Based on inmate surveys, she finds no overall difference for social isolation and feelings of belonging. However, a difference exists between those inmates who have had relatively less contact with the criminal justice system. Assignment to a higher security prison is associated with less social isolation for those inmates with relatively little criminal history. In particular, these inmates report relatively greater contact with friends who provide support and companionship. Lerman argues that this reflects the strengthening of social bonds. In particular, part of this social bonding is with friends and acquaintances who are gang members. Inmates just above the cutoff threshold, with low criminal history, also report differences in norms of aggression. They reported greater agreement with statements like, “Some people just don’t deserve respect and should be treated like animals” (p. 111). Finally, she finds that harsher prisons have a significant effect on the likelihood of recidivism (p. 117). In sum, for inmates with relatively less contact with the criminal justice system the harsher prison environment shapes the social networks and attitudes that they develop and influences their post-release behavior.

What affect does the harshness of prisons have on correctional officers’ attitudes and behaviors? Past work has had difficulty overcoming the selection effects of both who becomes a correctional officer and where they choose to work. Officers with a stronger belief in rehabilitative and liberal ideals, for example, may choose to work in low security facilities, while someone with more punitive beliefs may prefer working in high-security prisons. The empirical challenge is to isolate the effect of the harsher prison on attitudes and behaviors.

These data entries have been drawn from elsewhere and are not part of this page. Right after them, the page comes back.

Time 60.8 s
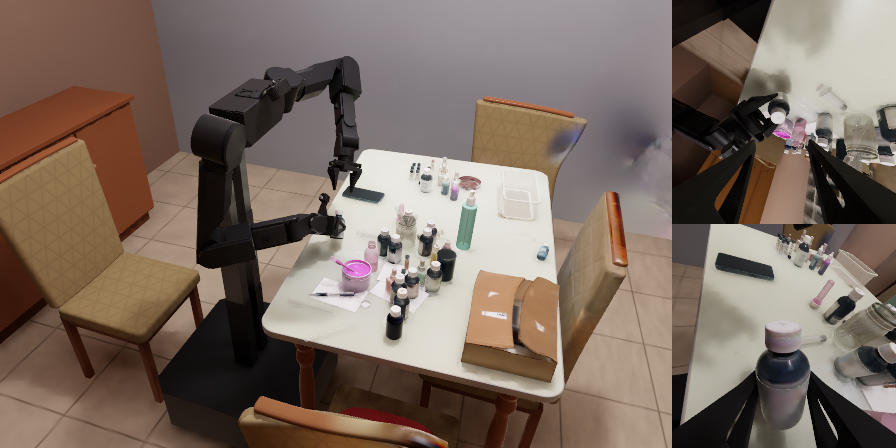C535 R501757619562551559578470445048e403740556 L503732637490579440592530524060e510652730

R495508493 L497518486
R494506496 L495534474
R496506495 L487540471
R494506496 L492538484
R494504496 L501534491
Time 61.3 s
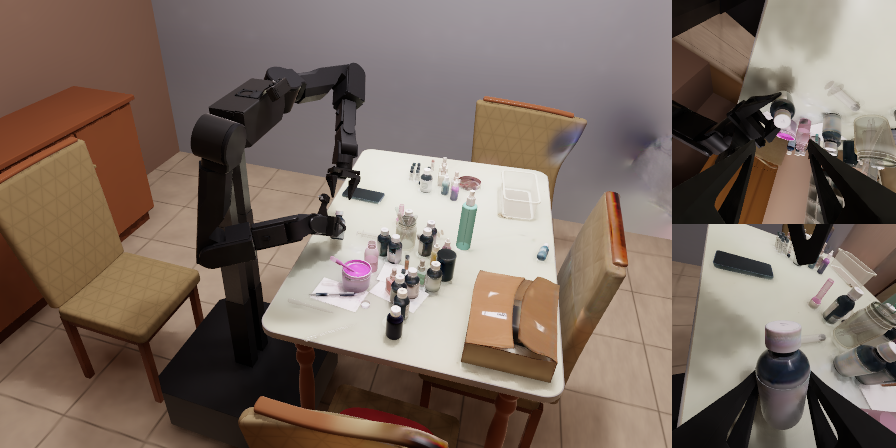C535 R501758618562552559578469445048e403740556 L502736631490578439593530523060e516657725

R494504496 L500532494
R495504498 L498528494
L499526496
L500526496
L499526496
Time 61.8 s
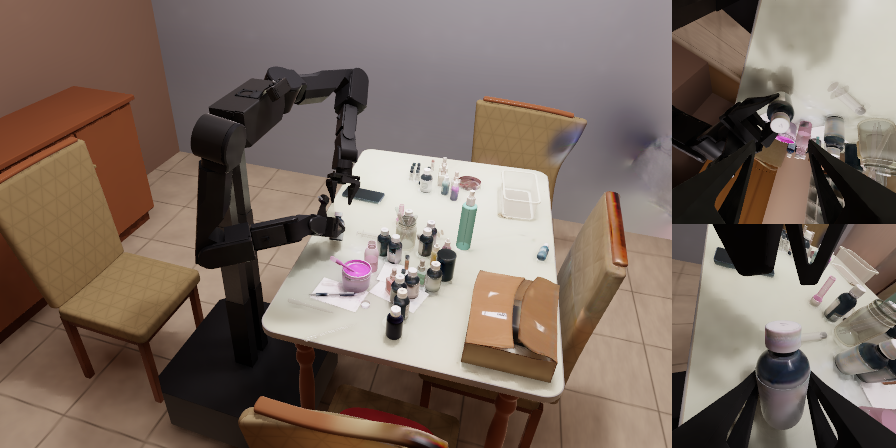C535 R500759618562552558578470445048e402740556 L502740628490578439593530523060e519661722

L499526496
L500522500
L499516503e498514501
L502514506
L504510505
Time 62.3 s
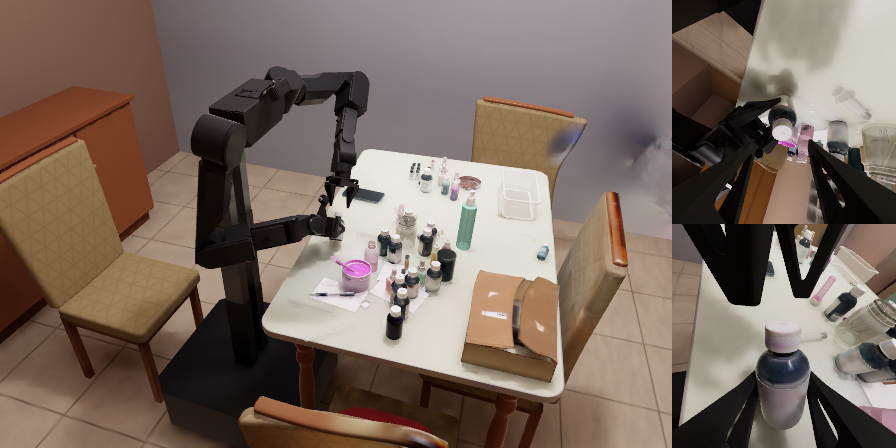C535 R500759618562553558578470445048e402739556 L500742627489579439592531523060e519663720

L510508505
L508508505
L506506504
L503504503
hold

Lerman exploits a bureaucratic procedure for allocating new officers to a particular prison to identify this effect. In California, new cadet officers must do a 24 month apprenticeship at one of the state’s prisons. Assignment to prisons takes place in two ways. A cadet can select ten prisons (out of the state’s 33 prisons) at which he or she would like to work. Or, if the cadet prefers, he or she can express a willingness to go to any prison in the state. The latter group overcomes the problem of self-selection bias. Lerman also argues convincingly that, for a variety of bureaucratic, economic, and geographic reasons, even those officers who list their preferred facilities still have relatively little choice over where they are assigned. Because apprentice officers have relatively little choice over where they work, the institution and security level where he or she works are likely to be uncorrelated with individual characteristics. She compares the attitudes and behaviors of first-year apprentice officers working at Level III and Level IV facilities.

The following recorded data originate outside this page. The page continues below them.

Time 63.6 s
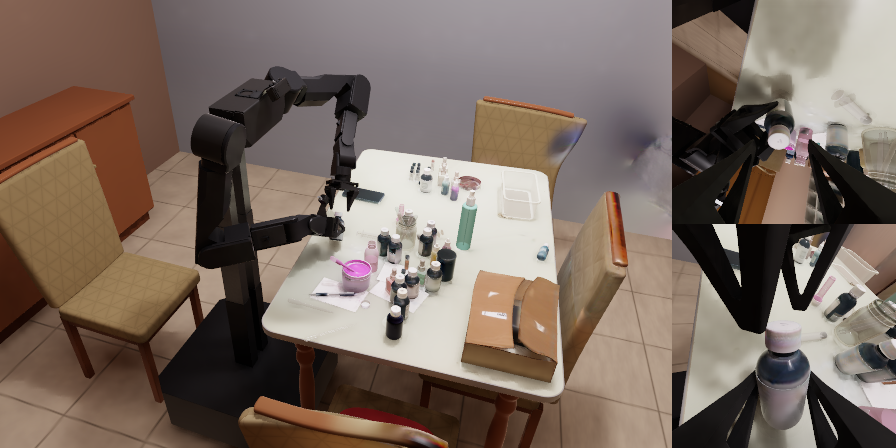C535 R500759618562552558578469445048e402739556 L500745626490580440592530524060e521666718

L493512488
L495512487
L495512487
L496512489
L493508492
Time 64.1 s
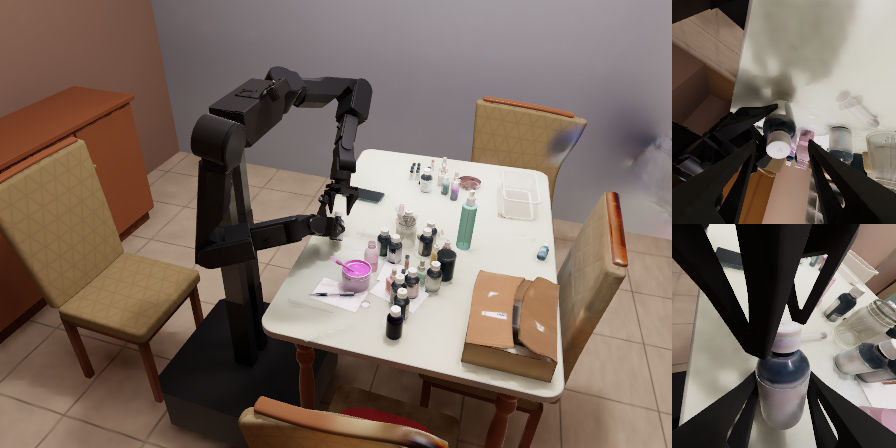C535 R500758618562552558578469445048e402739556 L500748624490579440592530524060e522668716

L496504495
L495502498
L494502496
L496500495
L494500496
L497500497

Among officers assigned to higher security prisons, officers are less supportive of specific rehabilitation programs, including vocational programs. However, there is no difference between a general, ideological support for rehabilitation between officers at the higher and lower-security prisons. Officers in high-security prisons rate their interactions with inmates slightly worse. Officers at high-security prisons are more likely than those at low-security prisons to believe that the opportunity for inmates to work in the prison increases violence. The behavior of these groups of officers differ as well. Apprentice officers at high-security prisons are less likely to contact a supervisor if they need assistance and are more likely to contact the California Correctional Peace Officers Association. As with inmates, harsher prisons have real, unintended consequences for prison staff.

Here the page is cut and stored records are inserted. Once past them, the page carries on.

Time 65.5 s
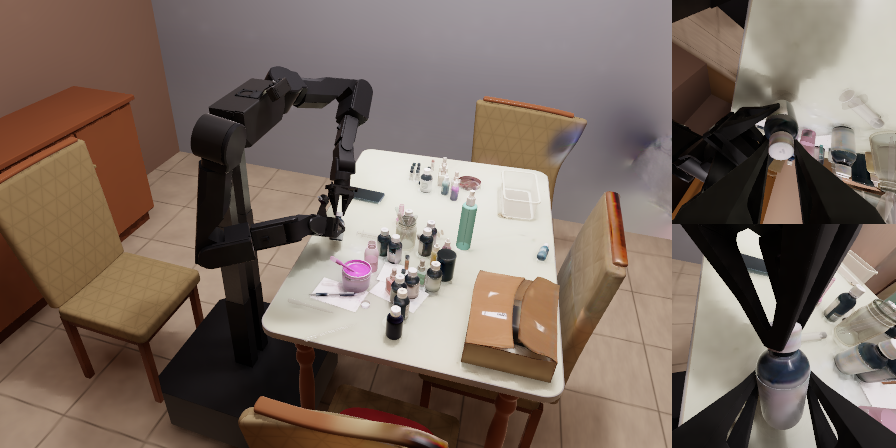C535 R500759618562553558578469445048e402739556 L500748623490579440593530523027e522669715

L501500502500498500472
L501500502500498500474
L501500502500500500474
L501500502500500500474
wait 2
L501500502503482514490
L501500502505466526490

The Modern Prison Paradox is a well-executed empirical investigation into a major government institution. It provides compelling evidence that socialization occurs within prison; socialization is often negative in nature; and harsher prisons affect how inmates and staff think and behave. Far from the idea that inmates are isolated from society or that officials “lock them up and throw away the key,” nearly 95 % of inmates will eventually be released. It matters therefore whether these people will be reformed or impaired. Amy Lerman’s informative analysis and persuasive account is a major advance in our knowledge of what kinds of people prisons produce.